Abadi may secure the chance to form a government as premier despite these risks, however, because he remains a unique candidate within Iraqi and international political circles. Both Badr’s Conquest Alliance and Hakim’s National Wisdom Trend expressed interest in forming a coalition with Abadi after elections. Abadi holds an incumbent’s advantage, and he has earned some cross-sectarian political legitimacy during his tenure as Prime Minister. Abadi also maintains support levels from the international community and may actually be attempting to garner more by refusing to bow to other political actors. He is seeking additional popular support through an anti-corruption campaign, even if that campaign will likely be directed at his political rivals such as Maliki.
 
Abadi will not cede his aspirations for the premiership even if he is unable to mitigate these risks.

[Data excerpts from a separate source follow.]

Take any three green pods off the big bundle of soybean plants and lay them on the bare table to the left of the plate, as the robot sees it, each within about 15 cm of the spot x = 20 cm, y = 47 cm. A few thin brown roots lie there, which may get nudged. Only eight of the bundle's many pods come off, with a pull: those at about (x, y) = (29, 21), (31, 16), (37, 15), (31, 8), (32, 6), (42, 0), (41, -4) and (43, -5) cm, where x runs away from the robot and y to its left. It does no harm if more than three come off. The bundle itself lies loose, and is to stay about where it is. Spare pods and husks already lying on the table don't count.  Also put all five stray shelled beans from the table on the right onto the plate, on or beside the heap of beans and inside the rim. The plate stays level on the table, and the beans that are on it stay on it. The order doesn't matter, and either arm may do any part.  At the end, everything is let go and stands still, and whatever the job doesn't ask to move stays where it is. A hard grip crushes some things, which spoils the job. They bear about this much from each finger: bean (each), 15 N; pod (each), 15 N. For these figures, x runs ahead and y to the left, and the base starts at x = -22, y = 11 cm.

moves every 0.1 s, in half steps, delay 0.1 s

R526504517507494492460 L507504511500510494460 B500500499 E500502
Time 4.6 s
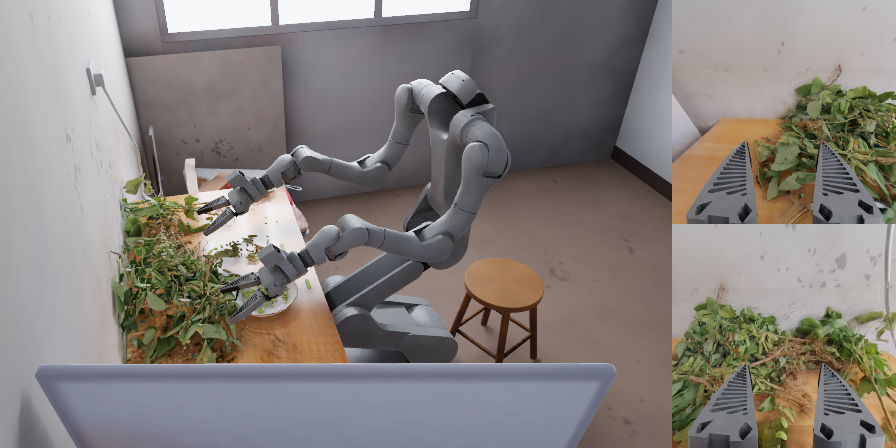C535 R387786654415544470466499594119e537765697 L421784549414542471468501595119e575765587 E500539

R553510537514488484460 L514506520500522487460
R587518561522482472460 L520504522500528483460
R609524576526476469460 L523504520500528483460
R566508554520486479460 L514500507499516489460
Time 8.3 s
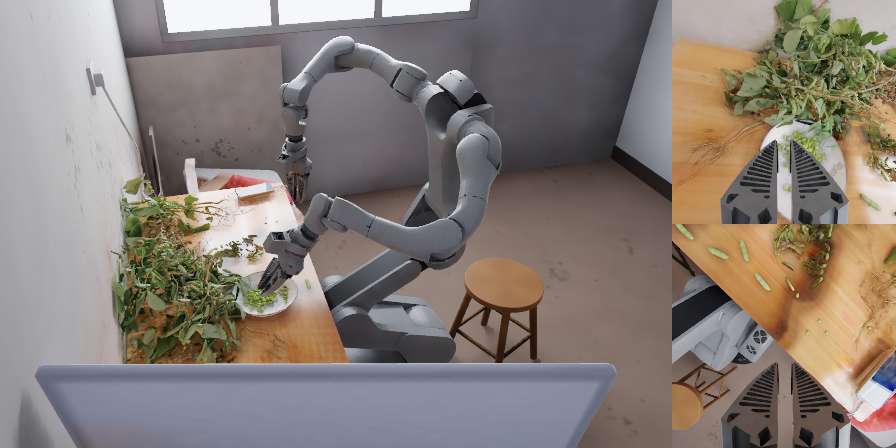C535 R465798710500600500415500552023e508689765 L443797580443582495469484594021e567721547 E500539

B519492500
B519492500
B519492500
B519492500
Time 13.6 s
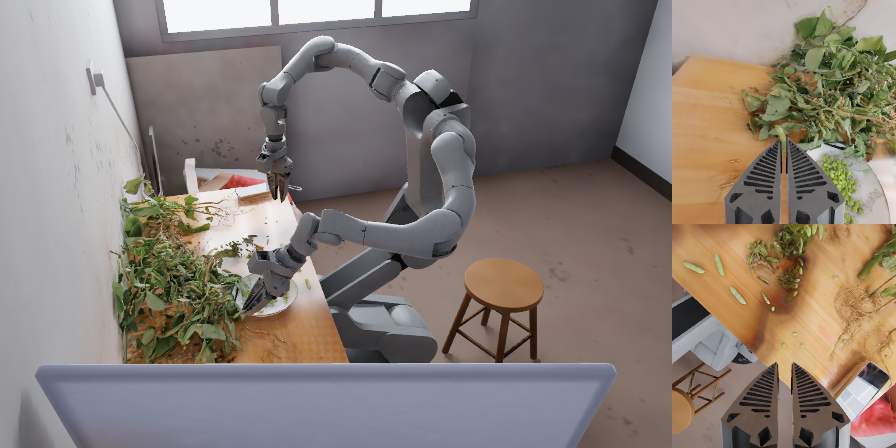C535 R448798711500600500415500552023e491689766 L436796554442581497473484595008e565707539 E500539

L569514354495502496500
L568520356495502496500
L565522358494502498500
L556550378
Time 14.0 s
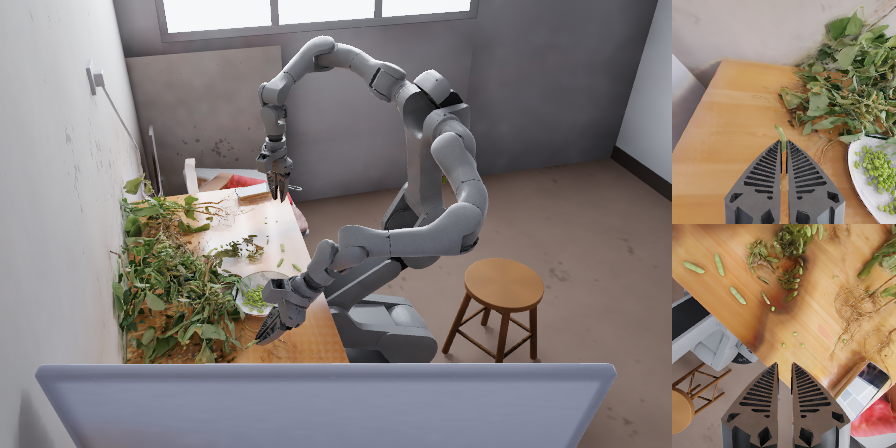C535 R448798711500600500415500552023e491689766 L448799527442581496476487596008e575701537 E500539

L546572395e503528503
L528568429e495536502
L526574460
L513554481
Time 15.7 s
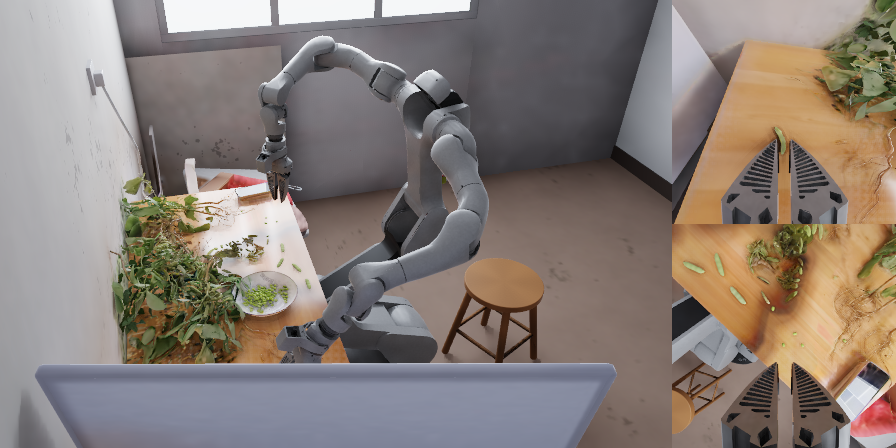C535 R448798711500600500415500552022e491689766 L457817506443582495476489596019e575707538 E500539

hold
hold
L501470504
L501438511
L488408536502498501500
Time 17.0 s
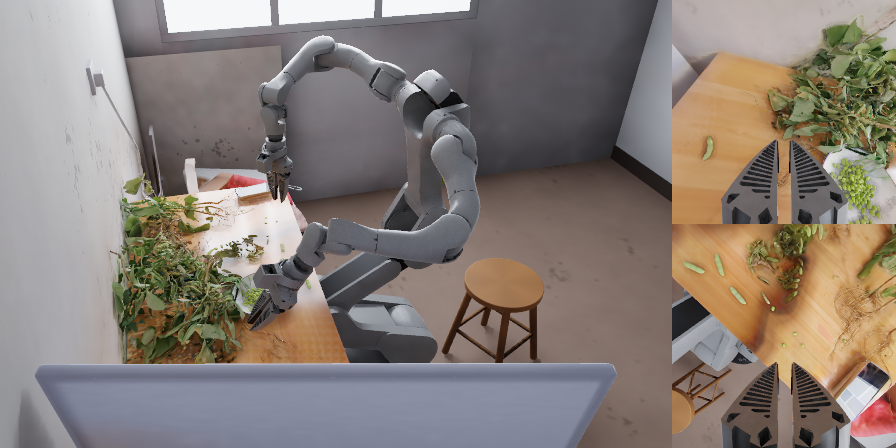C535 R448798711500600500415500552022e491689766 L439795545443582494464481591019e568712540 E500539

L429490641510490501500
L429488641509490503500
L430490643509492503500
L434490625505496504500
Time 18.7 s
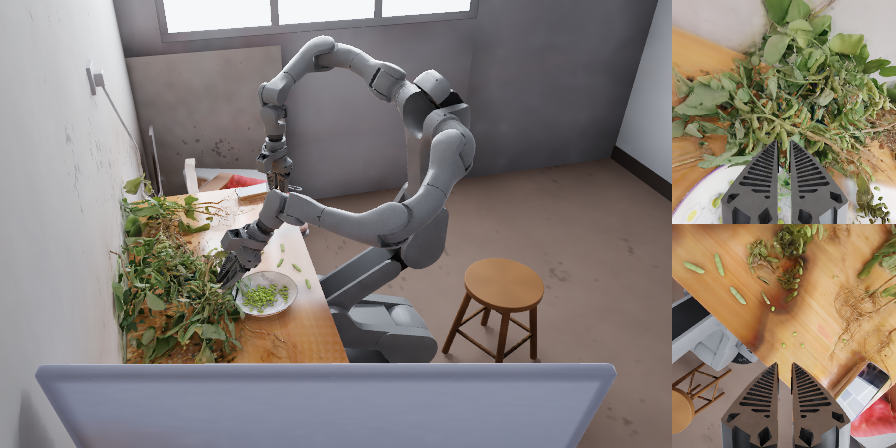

He will rather make major post-election concessions, possibly to Iranian-backed actors such as the Conquest Alliance, to retain his position. U.S. interests lie in the restoration of an inclusive Iraqi government not dominated by Iranian-backed actors. Abadi’s flirtation with the Conquest Alliance and failure to hold together an electoral list may suggest it is time for the U.S. to reassess our favor toward Abadi as Iraq’s Prime Minister. Certainly, the U.S. must not assume Abadi will remain premier. The U.S. risks losing its military basing and freedom of action to pursue ISIS remnants in Iraq if a pro-Iranian premier takes office. It must plan now for that contingency.